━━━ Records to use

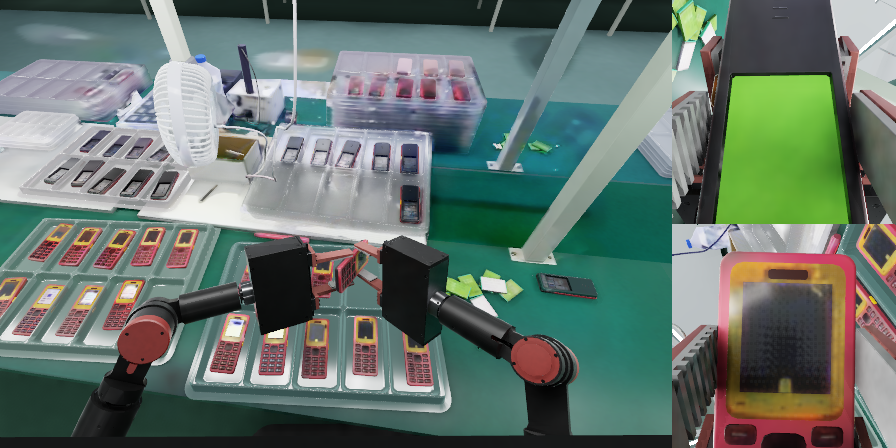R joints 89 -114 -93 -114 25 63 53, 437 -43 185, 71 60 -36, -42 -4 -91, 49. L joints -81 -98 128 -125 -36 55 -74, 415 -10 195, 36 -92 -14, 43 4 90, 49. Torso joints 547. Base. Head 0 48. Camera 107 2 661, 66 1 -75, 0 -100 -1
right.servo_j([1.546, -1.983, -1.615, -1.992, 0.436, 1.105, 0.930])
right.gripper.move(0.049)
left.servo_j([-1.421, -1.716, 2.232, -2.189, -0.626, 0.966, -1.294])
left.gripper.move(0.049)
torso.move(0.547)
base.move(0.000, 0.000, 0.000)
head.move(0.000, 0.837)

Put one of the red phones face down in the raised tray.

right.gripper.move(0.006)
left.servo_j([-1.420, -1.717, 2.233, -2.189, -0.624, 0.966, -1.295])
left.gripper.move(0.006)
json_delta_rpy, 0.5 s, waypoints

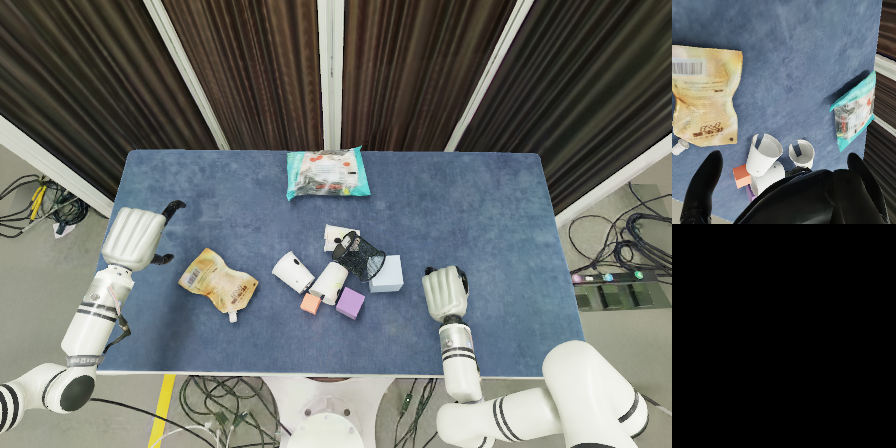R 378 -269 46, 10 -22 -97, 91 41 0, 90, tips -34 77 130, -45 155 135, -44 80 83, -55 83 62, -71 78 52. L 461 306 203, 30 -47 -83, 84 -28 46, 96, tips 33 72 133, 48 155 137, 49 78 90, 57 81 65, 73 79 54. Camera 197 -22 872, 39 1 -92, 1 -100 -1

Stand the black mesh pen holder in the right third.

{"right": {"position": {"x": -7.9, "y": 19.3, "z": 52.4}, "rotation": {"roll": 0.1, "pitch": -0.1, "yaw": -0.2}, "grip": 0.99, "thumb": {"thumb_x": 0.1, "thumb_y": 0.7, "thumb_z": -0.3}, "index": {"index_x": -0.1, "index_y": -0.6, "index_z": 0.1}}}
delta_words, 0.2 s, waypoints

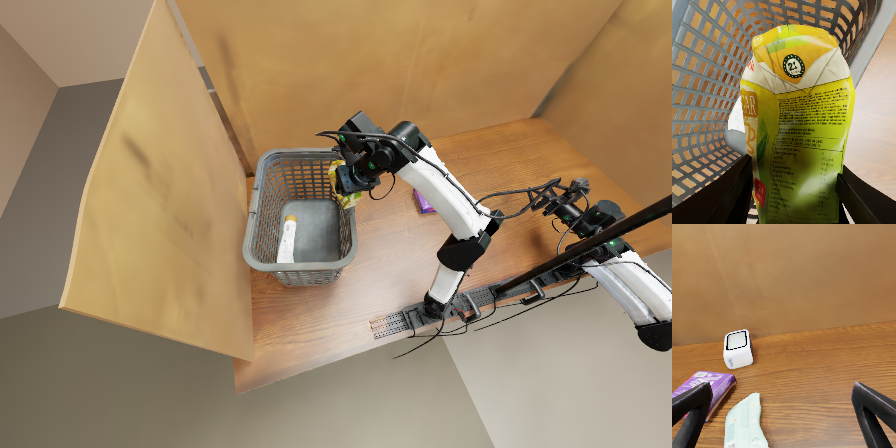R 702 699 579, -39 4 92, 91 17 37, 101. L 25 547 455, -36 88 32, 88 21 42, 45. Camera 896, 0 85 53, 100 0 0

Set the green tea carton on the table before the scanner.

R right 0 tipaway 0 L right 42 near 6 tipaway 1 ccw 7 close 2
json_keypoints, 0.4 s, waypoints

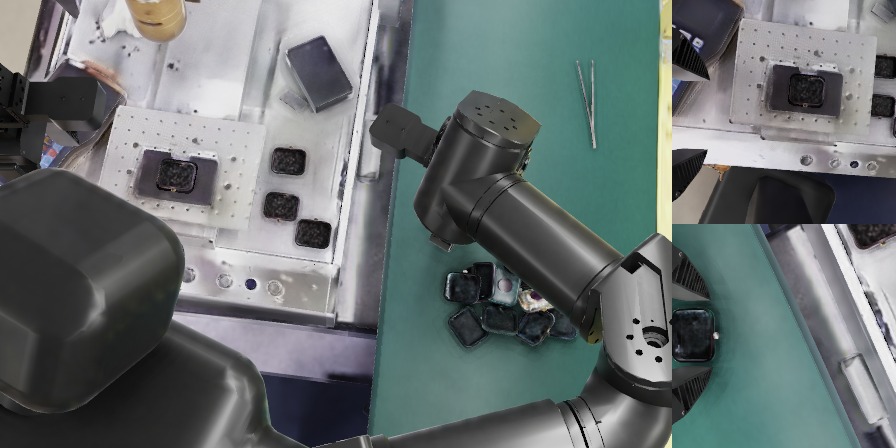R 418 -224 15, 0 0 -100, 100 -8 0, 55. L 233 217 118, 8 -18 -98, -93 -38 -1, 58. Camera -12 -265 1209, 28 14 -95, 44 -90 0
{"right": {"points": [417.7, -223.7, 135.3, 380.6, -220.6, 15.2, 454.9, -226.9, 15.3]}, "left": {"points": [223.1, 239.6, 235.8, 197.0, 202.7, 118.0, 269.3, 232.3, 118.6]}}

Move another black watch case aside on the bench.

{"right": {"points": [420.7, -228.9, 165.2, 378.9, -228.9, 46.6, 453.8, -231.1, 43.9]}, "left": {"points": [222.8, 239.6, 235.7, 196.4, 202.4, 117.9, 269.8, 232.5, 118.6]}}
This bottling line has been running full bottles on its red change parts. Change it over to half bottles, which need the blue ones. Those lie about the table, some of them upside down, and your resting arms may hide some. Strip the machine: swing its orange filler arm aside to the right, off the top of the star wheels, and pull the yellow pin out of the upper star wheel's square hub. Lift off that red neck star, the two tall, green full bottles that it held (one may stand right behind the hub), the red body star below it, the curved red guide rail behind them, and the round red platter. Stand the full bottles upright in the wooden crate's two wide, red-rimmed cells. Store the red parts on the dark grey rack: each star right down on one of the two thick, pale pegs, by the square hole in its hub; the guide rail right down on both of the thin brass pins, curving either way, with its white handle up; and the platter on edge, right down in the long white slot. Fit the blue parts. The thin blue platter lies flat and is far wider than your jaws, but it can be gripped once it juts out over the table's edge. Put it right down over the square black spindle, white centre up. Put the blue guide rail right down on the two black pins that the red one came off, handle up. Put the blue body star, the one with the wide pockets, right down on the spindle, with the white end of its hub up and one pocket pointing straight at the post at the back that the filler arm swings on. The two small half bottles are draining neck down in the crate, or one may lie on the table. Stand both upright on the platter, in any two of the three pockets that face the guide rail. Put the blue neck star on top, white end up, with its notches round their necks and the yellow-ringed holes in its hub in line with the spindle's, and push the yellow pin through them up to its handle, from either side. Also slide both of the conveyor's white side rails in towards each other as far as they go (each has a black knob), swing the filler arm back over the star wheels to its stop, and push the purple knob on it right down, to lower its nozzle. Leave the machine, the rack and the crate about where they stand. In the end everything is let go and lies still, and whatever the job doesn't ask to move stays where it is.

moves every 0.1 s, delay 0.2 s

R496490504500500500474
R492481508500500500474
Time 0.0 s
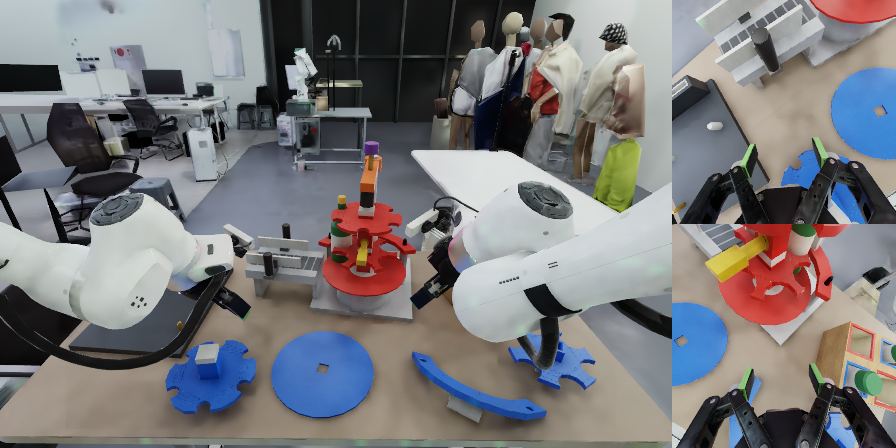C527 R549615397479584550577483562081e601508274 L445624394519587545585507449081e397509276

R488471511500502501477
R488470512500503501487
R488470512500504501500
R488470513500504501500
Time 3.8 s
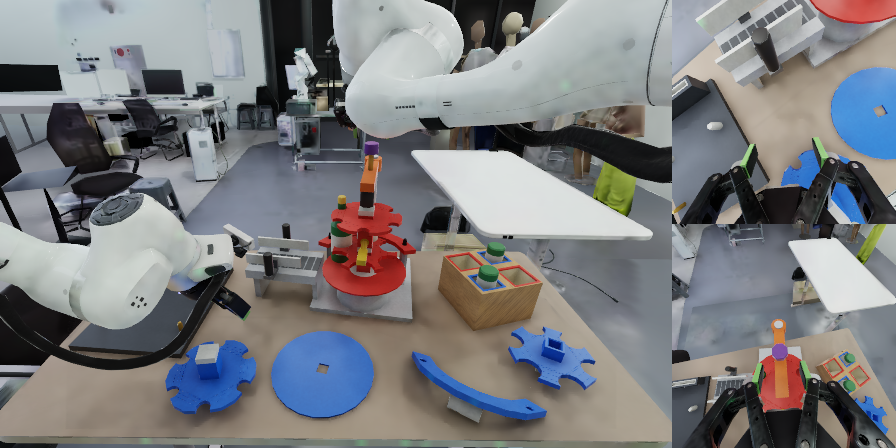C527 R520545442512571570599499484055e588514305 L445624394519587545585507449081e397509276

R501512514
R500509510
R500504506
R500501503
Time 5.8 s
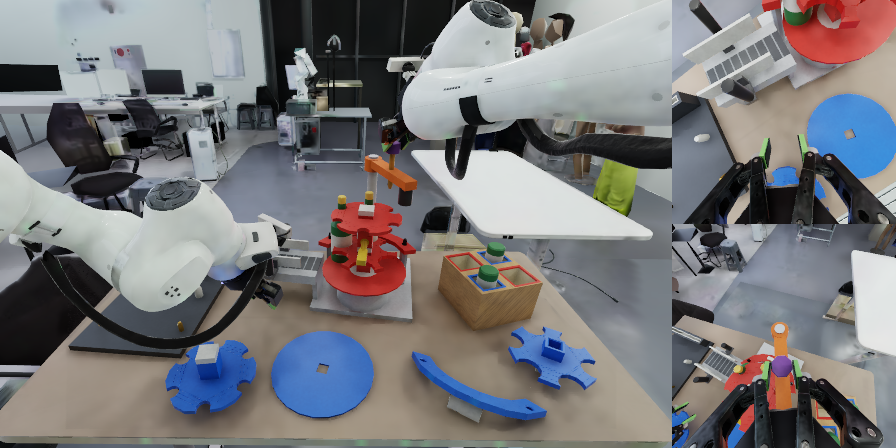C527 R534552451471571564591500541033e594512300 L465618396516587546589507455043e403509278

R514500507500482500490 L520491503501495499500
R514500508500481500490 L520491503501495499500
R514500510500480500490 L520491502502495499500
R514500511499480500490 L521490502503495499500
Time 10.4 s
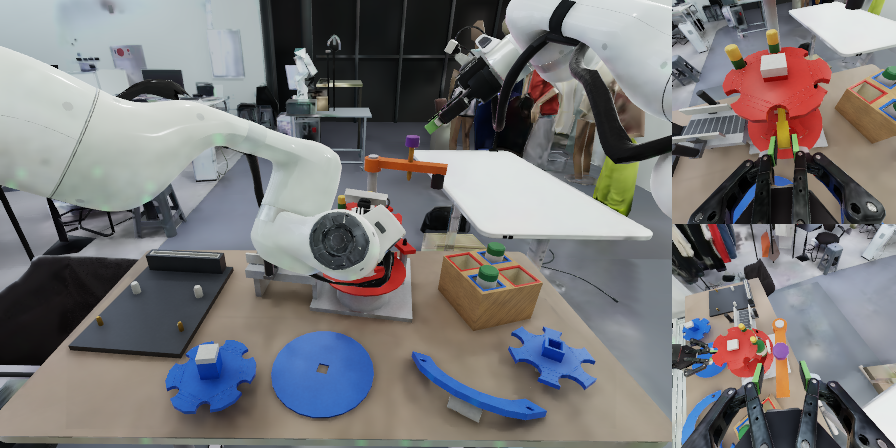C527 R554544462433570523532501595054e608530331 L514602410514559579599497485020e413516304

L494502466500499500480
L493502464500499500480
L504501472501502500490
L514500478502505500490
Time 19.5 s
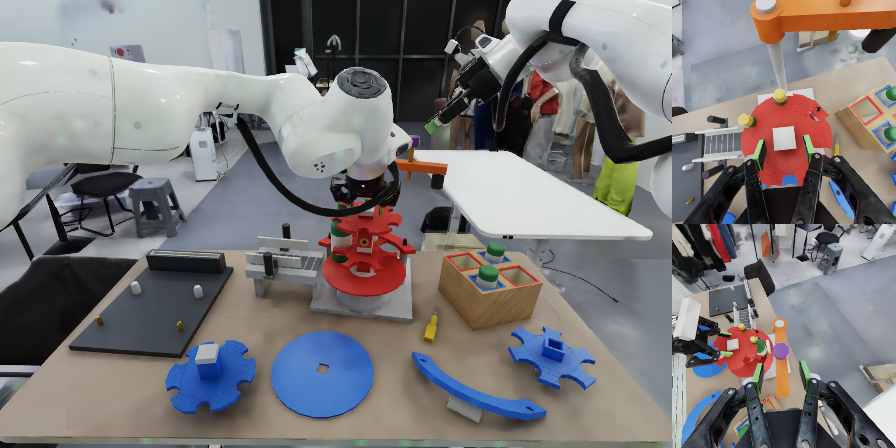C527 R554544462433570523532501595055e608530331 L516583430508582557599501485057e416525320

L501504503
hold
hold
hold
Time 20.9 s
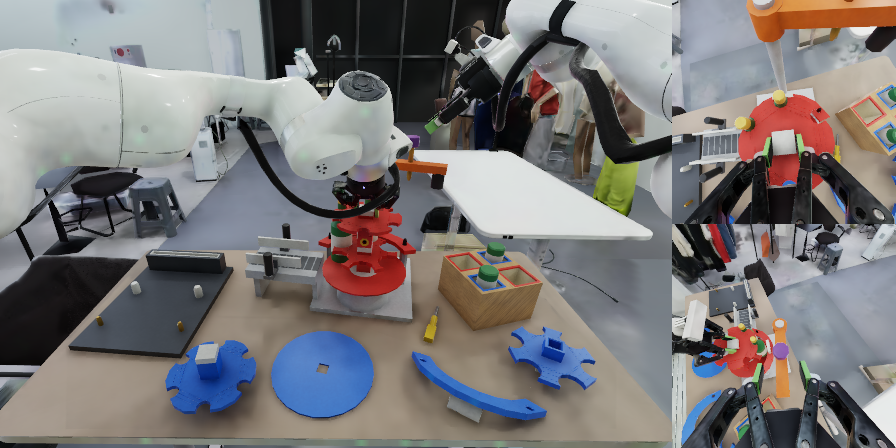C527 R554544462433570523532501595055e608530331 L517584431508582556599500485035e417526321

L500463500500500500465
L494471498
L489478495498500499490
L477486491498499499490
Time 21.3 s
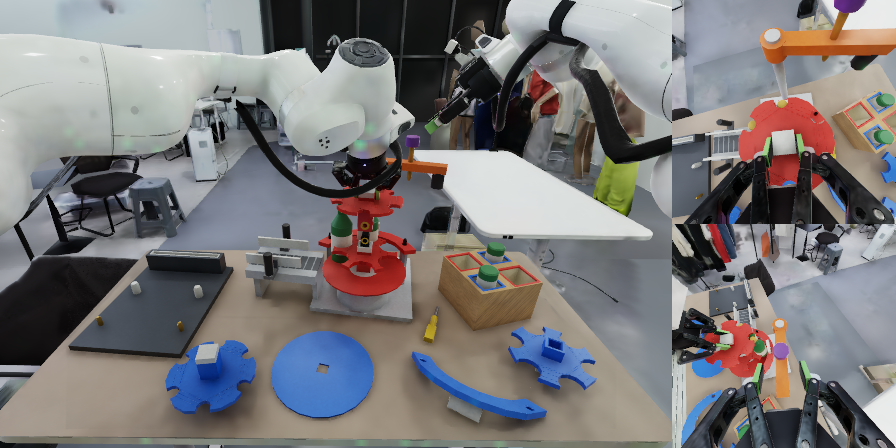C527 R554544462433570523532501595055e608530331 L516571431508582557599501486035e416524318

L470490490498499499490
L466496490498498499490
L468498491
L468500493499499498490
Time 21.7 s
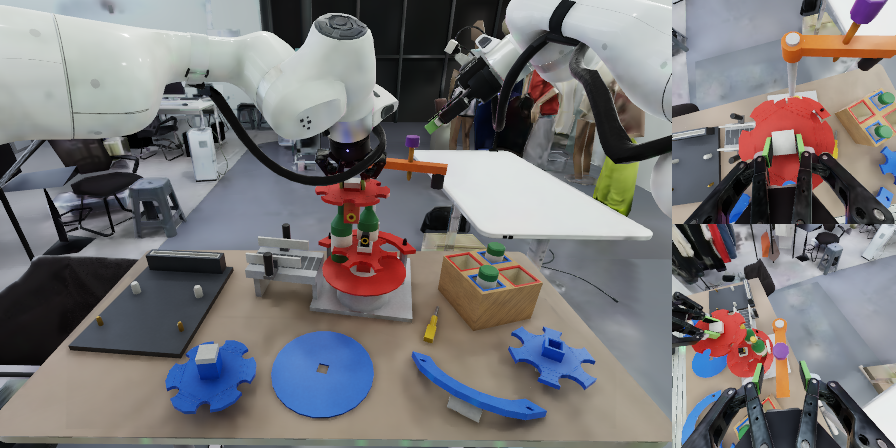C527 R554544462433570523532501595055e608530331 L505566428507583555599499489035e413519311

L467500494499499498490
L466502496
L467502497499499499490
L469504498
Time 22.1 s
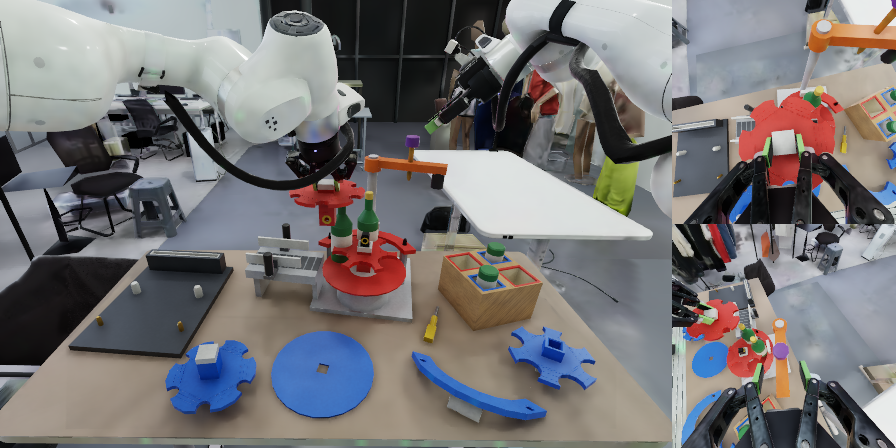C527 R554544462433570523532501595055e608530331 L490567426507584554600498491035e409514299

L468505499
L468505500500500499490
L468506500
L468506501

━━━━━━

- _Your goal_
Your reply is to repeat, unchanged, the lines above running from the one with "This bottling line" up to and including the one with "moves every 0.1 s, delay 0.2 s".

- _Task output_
This bottling line has been running full bottles on its red change parts. Change it over to half bottles, which need the blue ones. Those lie about the table, some of them upside down, and your resting arms may hide some. Strip the machine: swing its orange filler arm aside to the right, off the top of the star wheels, and pull the yellow pin out of the upper star wheel's square hub. Lift off that red neck star, the two tall, green full bottles that it held (one may stand right behind the hub), the red body star below it, the curved red guide rail behind them, and the round red platter. Stand the full bottles upright in the wooden crate's two wide, red-rimmed cells. Store the red parts on the dark grey rack: each star right down on one of the two thick, pale pegs, by the square hole in its hub; the guide rail right down on both of the thin brass pins, curving either way, with its white handle up; and the platter on edge, right down in the long white slot. Fit the blue parts. The thin blue platter lies flat and is far wider than your jaws, but it can be gripped once it juts out over the table's edge. Put it right down over the square black spindle, white centre up. Put the blue guide rail right down on the two black pins that the red one came off, handle up. Put the blue body star, the one with the wide pockets, right down on the spindle, with the white end of its hub up and one pocket pointing straight at the post at the back that the filler arm swings on. The two small half bottles are draining neck down in the crate, or one may lie on the table. Stand both upright on the platter, in any two of the three pockets that face the guide rail. Put the blue neck star on top, white end up, with its notches round their necks and the yellow-ringed holes in its hub in line with the spindle's, and push the yellow pin through them up to its handle, from either side. Also slide both of the conveyor's white side rails in towards each other as far as they go (each has a black knob), swing the filler arm back over the star wheels to its stop, and push the purple knob on it right down, to lower its nozzle. Leave the machine, the rack and the crate about where they stand. In the end everything is let go and lies still, and whatever the job doesn't ask to move stays where it is.

moves every 0.1 s, delay 0.2 s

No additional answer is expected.